I'm only about 200 pages into this book but it is very interesting. It's an eyeopener into the hidden prejudices we have about people not born in the US, or even those born here that don't look like us. I don't usually read history books but this is a very readable format.

I read Amy Tan's The Opposite of Fate at the same time, and I recommend the dual reading. Chang provides a general history of our country, Tan provides a very specific history.


From Publisher's Weekly:

In this outstanding study of the Chinese-American community, the author surpasses even the high level of her bestselling Rape of Nanking. The first significant Chinese immigration to the United States came in the 1850s, when refugees from the Taiping War and rural poverty heard of "the Golden Mountain" across the Pacific. They reached California, and few returned home, but the universally acknowledged hard work of those who stayed and survived founded a great deal more than the restaurants and laundries that formed the commercial core-they founded a new community. Chinese immigrants building the Central Pacific Railroad used their knowledge of explosives to excavate tunnels (and discourage Irish harassment).
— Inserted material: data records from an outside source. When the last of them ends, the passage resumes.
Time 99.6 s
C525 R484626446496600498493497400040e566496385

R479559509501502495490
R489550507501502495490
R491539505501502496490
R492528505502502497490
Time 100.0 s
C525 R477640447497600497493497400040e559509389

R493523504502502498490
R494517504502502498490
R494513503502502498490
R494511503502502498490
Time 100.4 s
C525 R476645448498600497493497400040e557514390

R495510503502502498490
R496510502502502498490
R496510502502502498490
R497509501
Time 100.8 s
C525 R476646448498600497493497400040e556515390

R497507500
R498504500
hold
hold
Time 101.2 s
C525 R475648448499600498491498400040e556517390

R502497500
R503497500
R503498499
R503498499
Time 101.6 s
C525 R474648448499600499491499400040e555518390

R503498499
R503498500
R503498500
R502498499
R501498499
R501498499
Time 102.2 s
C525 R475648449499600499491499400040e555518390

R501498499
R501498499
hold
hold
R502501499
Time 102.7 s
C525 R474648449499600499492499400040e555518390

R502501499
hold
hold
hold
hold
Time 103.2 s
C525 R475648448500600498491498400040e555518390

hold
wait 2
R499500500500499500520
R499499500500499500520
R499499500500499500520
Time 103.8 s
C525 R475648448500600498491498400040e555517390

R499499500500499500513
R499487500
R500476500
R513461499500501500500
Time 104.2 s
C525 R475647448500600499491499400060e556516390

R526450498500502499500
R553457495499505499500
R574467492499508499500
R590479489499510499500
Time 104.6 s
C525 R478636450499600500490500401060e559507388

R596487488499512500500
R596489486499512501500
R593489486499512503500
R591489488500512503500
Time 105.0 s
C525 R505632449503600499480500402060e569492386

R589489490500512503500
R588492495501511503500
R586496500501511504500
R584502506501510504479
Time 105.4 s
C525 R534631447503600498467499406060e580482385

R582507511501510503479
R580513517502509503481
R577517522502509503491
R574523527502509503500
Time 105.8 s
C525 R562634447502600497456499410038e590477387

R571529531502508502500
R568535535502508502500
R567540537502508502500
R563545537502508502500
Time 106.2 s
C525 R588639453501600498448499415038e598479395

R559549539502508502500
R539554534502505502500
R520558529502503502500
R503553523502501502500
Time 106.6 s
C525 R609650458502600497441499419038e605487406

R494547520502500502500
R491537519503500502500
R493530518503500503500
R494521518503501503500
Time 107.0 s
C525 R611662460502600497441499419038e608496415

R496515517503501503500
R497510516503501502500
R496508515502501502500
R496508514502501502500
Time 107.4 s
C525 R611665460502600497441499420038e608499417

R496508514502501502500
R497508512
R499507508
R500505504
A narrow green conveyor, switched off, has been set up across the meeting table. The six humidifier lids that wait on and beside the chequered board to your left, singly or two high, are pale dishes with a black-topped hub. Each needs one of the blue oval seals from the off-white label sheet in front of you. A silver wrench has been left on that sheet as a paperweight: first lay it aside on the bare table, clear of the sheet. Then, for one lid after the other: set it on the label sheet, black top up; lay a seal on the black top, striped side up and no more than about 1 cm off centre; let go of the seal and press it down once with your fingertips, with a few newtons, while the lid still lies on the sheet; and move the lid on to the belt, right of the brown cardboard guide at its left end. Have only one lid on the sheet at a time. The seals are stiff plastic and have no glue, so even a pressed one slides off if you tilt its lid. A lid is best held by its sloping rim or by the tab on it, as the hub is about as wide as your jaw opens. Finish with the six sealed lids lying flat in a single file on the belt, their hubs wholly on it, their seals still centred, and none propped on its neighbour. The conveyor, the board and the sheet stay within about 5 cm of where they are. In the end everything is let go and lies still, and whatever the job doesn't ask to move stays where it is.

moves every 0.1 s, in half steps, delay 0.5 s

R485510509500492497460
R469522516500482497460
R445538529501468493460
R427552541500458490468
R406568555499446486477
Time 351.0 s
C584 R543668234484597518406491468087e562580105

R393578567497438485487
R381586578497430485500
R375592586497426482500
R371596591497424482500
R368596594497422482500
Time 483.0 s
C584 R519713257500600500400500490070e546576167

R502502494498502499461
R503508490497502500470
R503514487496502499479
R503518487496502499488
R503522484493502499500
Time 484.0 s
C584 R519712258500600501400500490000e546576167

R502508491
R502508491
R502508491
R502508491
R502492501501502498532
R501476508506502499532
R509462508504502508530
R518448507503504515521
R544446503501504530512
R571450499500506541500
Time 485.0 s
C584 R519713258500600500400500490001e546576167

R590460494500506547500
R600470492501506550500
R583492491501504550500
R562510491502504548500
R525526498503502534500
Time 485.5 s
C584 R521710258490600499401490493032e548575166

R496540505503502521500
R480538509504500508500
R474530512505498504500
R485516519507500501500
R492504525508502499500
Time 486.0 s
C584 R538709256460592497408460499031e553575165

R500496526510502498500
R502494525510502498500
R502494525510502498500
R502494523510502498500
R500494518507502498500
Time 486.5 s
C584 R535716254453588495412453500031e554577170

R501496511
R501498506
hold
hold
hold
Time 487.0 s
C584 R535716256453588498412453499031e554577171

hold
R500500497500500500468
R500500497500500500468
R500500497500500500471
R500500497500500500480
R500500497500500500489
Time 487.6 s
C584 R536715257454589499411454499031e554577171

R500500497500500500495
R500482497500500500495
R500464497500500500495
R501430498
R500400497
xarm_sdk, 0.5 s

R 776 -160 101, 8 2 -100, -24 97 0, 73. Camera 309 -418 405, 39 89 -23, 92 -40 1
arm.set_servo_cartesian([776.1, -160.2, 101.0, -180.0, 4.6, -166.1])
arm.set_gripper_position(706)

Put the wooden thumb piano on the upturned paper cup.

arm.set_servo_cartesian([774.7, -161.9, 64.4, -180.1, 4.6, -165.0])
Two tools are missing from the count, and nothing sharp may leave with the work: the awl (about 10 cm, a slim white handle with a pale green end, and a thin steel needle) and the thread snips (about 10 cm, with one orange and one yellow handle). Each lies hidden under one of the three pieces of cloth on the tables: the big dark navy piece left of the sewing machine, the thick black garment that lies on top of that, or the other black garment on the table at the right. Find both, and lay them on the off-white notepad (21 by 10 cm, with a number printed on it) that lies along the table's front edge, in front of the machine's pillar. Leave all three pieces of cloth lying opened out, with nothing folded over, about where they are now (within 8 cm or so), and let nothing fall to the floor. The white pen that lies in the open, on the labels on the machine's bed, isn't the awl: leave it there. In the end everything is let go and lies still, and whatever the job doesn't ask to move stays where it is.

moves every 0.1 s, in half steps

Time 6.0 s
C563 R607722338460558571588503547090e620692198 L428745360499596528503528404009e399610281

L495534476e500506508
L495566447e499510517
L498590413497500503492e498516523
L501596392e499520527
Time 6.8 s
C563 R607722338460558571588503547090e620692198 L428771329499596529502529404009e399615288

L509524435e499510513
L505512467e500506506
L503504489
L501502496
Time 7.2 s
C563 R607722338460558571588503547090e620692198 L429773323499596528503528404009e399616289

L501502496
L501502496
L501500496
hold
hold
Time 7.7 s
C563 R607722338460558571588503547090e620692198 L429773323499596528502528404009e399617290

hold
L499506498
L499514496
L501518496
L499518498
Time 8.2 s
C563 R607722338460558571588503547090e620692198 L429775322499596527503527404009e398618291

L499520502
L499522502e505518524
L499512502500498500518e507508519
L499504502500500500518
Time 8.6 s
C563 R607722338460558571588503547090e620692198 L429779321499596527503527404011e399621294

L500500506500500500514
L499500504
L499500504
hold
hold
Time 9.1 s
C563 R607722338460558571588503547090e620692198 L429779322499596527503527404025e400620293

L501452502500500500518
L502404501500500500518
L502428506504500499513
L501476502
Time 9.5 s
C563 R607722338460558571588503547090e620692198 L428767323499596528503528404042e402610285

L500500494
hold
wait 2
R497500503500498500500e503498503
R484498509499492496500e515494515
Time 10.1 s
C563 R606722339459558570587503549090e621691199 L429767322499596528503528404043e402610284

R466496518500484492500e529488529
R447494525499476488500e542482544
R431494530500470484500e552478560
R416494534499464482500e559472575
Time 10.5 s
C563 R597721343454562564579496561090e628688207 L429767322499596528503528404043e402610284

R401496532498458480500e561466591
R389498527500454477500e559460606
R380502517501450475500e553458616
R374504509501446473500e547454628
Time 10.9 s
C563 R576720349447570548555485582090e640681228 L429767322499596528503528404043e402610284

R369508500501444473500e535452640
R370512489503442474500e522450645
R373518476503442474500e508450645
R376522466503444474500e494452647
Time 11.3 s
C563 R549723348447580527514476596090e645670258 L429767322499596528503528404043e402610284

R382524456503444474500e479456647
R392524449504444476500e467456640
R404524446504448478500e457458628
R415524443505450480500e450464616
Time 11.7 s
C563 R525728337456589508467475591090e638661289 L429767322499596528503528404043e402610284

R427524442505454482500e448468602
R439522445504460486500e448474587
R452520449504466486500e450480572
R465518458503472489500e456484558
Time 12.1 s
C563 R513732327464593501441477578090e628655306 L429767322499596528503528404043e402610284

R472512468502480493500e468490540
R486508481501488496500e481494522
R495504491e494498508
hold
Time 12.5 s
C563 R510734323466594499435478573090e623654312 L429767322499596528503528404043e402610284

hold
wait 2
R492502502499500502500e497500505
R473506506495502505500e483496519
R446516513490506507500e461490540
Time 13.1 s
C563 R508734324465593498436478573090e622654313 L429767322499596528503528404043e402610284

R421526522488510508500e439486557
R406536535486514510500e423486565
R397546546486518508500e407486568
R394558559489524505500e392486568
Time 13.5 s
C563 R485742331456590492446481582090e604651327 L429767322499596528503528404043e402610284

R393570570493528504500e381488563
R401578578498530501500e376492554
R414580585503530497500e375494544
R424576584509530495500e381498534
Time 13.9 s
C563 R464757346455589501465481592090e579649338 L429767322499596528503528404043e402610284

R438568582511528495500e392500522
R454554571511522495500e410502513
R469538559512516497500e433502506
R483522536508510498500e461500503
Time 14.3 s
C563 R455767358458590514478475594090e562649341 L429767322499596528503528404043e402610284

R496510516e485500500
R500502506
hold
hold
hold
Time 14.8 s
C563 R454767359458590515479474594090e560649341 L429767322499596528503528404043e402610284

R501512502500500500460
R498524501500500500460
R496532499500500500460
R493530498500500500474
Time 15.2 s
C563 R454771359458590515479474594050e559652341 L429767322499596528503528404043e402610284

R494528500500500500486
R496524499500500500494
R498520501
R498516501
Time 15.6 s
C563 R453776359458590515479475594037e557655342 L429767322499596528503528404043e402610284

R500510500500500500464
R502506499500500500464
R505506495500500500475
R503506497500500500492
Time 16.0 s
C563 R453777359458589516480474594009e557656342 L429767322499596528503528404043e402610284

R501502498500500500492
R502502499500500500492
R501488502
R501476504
Chinese workers also married within the Irish community, spread across America and survived even the racist Chinese Exclusion Act of 1880, which lost much of its impact when San Francisco's birth records were destroyed in the earthquake and fire of 1906 and no one could prove that a person of Chinese descent was not native born. Chang finds 20th-century Chinese-Americans navigating a rocky road between identity and assimilation, surviving new waves of immigrants from a troubled China and more recently from Taiwan and Hong Kong. Many Chinese millionaires maintain homes on both sides of the Pacific, while "parachute children" (Chinese teenagers living independently in America) are a significant phenomenon. And plain old-fashioned racism is not dead-Jerry Yang founded Yahoo!, but scientist Wen Ho Lee was, according to Chang, persecuted as much for being Chinese as for anything else. Chang's even, nuanced and expertly researched narrative evinces deep admiration for Chinese America, with good reason.